Friday, May 27, 2016

Back in Greece

For my first morning in Thessaloniki, I woke up to the news that a new bailout agreement with Greece has been reached. Just over a week after Greece’s parliament approved massive new austerity measures, the Eurogroup has agreed to release €10.3 billion to Greece. According to the Athens-Macedonian News Agency, this money will meet Greece’s financing needs until the end of October. Debt relief of the sort that the IMF has been pushing for some time now is not part of the agreement.
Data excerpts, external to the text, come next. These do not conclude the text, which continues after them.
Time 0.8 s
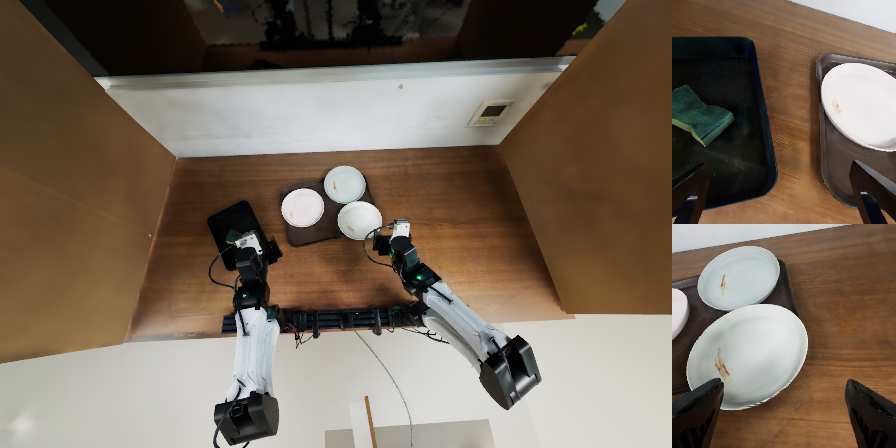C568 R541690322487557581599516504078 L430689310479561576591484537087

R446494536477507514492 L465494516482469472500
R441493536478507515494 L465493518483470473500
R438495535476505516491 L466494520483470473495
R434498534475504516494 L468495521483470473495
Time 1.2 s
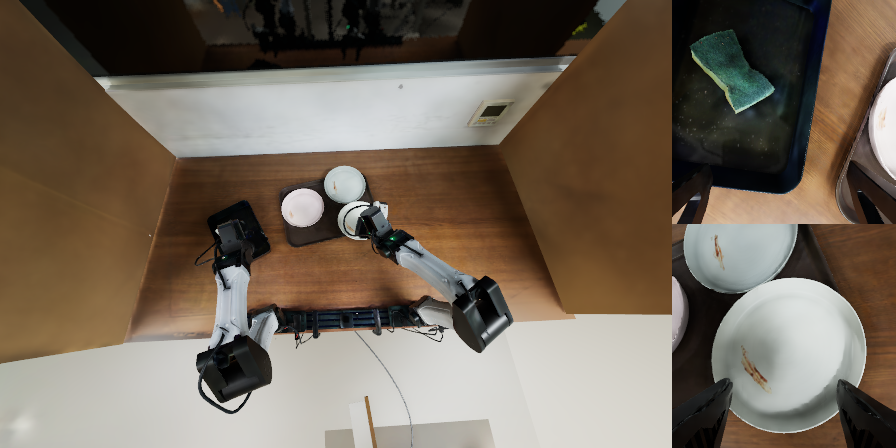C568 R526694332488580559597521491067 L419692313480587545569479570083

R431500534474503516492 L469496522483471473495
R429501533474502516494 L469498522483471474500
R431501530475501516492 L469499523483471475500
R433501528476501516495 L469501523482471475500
All actors will formally reassess the situation in 2018. Beyond that, details are (even more) vague.  The agreement specified a target of keeping no more than 15% of Greek national income devoted to debt financing until 2030. But the specific measures required to achieve this end—extending debt maturities, most likely—will not be fleshed out until 2018. Looming over the talks was the specter of upcoming German elections, which will happen no later than the autumn of 2017. Any major changes to the bailout program would have to have been ratified by the German parliament. 
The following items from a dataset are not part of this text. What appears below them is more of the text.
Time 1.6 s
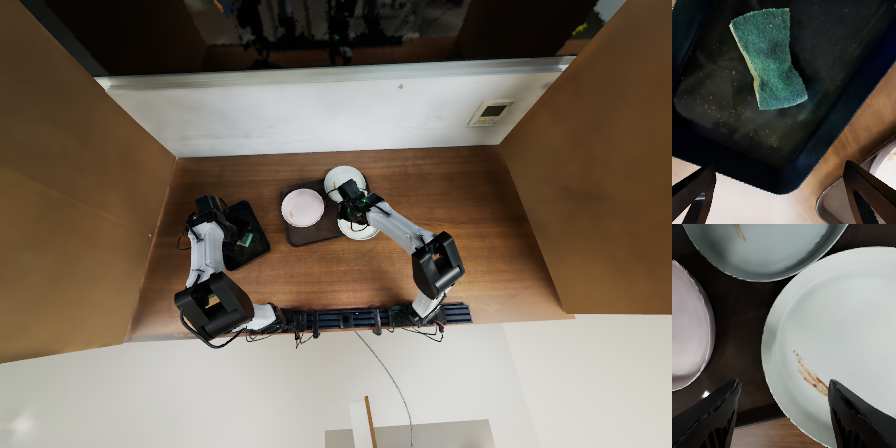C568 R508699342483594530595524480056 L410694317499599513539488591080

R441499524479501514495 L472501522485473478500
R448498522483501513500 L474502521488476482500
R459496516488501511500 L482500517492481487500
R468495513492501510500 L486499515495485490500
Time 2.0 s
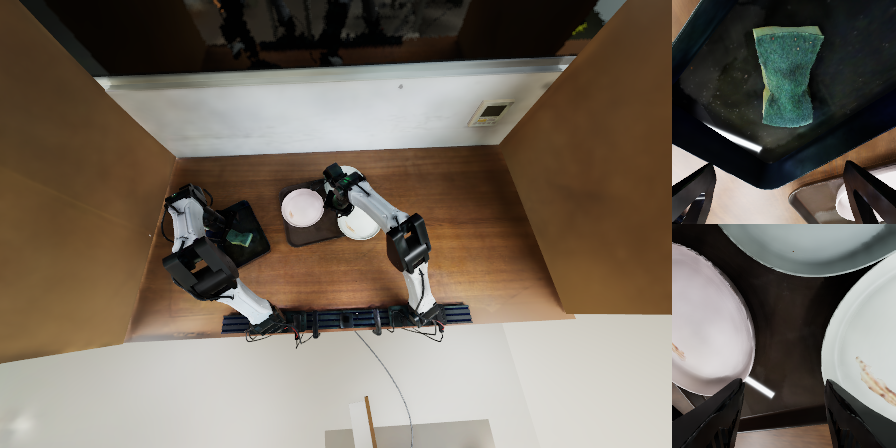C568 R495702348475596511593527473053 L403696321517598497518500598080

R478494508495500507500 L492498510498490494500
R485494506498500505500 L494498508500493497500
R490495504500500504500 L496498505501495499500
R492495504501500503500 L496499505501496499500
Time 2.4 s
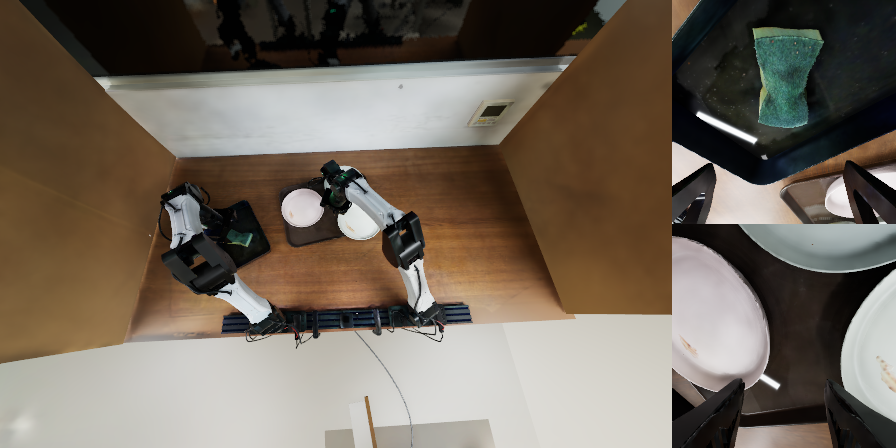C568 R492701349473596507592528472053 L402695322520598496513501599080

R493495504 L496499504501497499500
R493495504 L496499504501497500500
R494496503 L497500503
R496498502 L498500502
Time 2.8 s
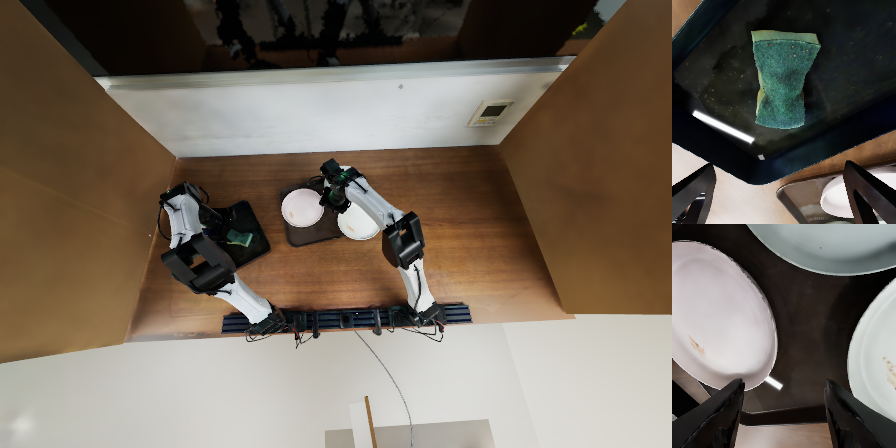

Given recent statements and  the international organization’s internal analyses, agreeing to participate in a bailout of Greece without an explicit Eurozone commitment to debt relief constitutes a major (albeit predictable) concession by the IMF. Germany, on the other hand, got what it wanted: avoidance of debt relief and a postponement of any serious discussion about it until after the 2017 elections. In other words, very little has changed, as far as the basic structural factors that characterize Greece’s place in the politics of Eurozone austerity.
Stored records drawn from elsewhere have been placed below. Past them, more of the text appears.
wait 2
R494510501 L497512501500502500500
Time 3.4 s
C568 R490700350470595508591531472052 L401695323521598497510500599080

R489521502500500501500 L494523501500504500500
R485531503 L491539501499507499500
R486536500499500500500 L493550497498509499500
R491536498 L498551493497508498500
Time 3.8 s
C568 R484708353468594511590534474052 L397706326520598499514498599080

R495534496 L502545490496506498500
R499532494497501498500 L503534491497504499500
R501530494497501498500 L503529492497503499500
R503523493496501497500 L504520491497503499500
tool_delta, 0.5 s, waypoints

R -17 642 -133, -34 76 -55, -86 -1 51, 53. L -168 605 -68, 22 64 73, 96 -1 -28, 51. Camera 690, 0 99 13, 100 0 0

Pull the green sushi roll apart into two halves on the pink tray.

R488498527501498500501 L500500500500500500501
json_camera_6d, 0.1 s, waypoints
The episode demonstrates again the twisted logic by which market discipline functions. According to reporting in The Guardian, yields on Greek 2-year bonds improved to a six month low and yields on 10-year bonds dropped to around 7%. Yet only a few days ago, the Greek government passed austerity measures that include a set of (further) tax increases and spending cuts. The Greek economy is predicted to contract once again in 2017, but investors are still encouraged. Stability without default, not economic growth, remains the order of the day. Short-term thinking remains the norm and, assuming that the German and French elections do not bring radicals to power, I do not see any reason why Greece won’t be back at the precipice at least once in the next couple of years.


Strikes to come. In France, strikes are already on.

Tuesday, May 10, 2016

trying to blog more regularly

I am listening to the Jon Stewart interview found here as I type this. I was not as big a fan of Stewart as many of my peers while he was on the air. The simple fact is that I laughed much more at Colbert than at Stewart during the 2000s. I still miss Better Know a District. Stewart's show was sometimes funny, usually when his correspondents had things to do. All that said, he is in good form here.

Lately, I've returned to the idea of blogging regularly about politics. It will require some time to acquire a blogging voice. I committed myself to not posting about the primaries during 2015 and 2016, and I think that may have been a mistake. The utter foolishness I heard and read drove me crazy, and bottling up my incredulity may have taken a few years off of my life.

I will leave for Greece again on May 23rd and I hope to write more about what I see while I am there. Between now and then, I will be e-mailing folks in Greece in hopes of lining up some interviews.